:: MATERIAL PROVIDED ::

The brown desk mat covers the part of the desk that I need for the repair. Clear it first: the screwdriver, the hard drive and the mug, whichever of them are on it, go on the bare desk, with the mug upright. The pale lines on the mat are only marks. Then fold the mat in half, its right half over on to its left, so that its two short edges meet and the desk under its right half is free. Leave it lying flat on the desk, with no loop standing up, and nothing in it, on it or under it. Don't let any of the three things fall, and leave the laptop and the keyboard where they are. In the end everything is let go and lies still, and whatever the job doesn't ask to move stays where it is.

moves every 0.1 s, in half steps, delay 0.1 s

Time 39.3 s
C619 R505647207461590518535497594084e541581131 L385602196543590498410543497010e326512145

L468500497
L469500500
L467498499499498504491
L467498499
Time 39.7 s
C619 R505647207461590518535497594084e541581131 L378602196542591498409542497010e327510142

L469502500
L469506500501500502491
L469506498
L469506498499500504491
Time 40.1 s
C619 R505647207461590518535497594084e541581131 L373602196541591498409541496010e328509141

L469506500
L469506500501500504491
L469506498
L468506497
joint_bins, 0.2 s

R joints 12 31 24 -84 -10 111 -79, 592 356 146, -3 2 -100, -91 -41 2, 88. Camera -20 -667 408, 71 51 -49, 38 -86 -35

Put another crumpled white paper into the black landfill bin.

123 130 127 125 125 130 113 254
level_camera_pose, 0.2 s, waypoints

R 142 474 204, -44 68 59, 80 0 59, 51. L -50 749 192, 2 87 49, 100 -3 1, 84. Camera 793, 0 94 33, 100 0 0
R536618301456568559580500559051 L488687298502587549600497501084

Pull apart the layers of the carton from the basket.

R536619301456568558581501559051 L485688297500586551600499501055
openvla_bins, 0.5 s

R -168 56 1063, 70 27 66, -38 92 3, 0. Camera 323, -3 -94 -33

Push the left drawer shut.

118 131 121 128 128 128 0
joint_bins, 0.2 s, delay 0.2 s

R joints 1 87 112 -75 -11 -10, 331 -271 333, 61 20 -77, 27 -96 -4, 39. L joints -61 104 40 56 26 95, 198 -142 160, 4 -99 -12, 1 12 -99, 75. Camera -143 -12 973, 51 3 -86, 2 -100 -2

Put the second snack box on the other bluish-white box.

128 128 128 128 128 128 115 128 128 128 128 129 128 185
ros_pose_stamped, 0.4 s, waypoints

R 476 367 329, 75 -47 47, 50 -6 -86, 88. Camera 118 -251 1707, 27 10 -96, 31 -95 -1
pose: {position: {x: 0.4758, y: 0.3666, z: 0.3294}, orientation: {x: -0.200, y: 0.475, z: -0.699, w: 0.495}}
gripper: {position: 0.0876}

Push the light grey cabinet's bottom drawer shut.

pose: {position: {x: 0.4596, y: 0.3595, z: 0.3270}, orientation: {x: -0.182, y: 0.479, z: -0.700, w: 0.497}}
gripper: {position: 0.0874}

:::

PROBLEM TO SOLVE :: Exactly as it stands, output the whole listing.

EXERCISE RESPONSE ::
The brown desk mat covers the part of the desk that I need for the repair. Clear it first: the screwdriver, the hard drive and the mug, whichever of them are on it, go on the bare desk, with the mug upright. The pale lines on the mat are only marks. Then fold the mat in half, its right half over on to its left, so that its two short edges meet and the desk under its right half is free. Leave it lying flat on the desk, with no loop standing up, and nothing in it, on it or under it. Don't let any of the three things fall, and leave the laptop and the keyboard where they are. In the end everything is let go and lies still, and whatever the job doesn't ask to move stays where it is.

moves every 0.1 s, in half steps, delay 0.1 s

Time 39.3 s
C619 R505647207461590518535497594084e541581131 L385602196543590498410543497010e326512145

L468500497
L469500500
L467498499499498504491
L467498499
Time 39.7 s
C619 R505647207461590518535497594084e541581131 L378602196542591498409542497010e327510142

L469502500
L469506500501500502491
L469506498
L469506498499500504491
Time 40.1 s
C619 R505647207461590518535497594084e541581131 L373602196541591498409541496010e328509141

L469506500
L469506500501500504491
L469506498
L468506497
joint_bins, 0.2 s

R joints 12 31 24 -84 -10 111 -79, 592 356 146, -3 2 -100, -91 -41 2, 88. Camera -20 -667 408, 71 51 -49, 38 -86 -35

Put another crumpled white paper into the black landfill bin.

123 130 127 125 125 130 113 254
level_camera_pose, 0.2 s, waypoints

R 142 474 204, -44 68 59, 80 0 59, 51. L -50 749 192, 2 87 49, 100 -3 1, 84. Camera 793, 0 94 33, 100 0 0
R536618301456568559580500559051 L488687298502587549600497501084

Pull apart the layers of the carton from the basket.

R536619301456568558581501559051 L485688297500586551600499501055
openvla_bins, 0.5 s

R -168 56 1063, 70 27 66, -38 92 3, 0. Camera 323, -3 -94 -33

Push the left drawer shut.

118 131 121 128 128 128 0
joint_bins, 0.2 s, delay 0.2 s

R joints 1 87 112 -75 -11 -10, 331 -271 333, 61 20 -77, 27 -96 -4, 39. L joints -61 104 40 56 26 95, 198 -142 160, 4 -99 -12, 1 12 -99, 75. Camera -143 -12 973, 51 3 -86, 2 -100 -2

Put the second snack box on the other bluish-white box.

128 128 128 128 128 128 115 128 128 128 128 129 128 185
ros_pose_stamped, 0.4 s, waypoints

R 476 367 329, 75 -47 47, 50 -6 -86, 88. Camera 118 -251 1707, 27 10 -96, 31 -95 -1
pose: {position: {x: 0.4758, y: 0.3666, z: 0.3294}, orientation: {x: -0.200, y: 0.475, z: -0.699, w: 0.495}}
gripper: {position: 0.0876}

Push the light grey cabinet's bottom drawer shut.

pose: {position: {x: 0.4596, y: 0.3595, z: 0.3270}, orientation: {x: -0.182, y: 0.479, z: -0.700, w: 0.497}}
gripper: {position: 0.0874}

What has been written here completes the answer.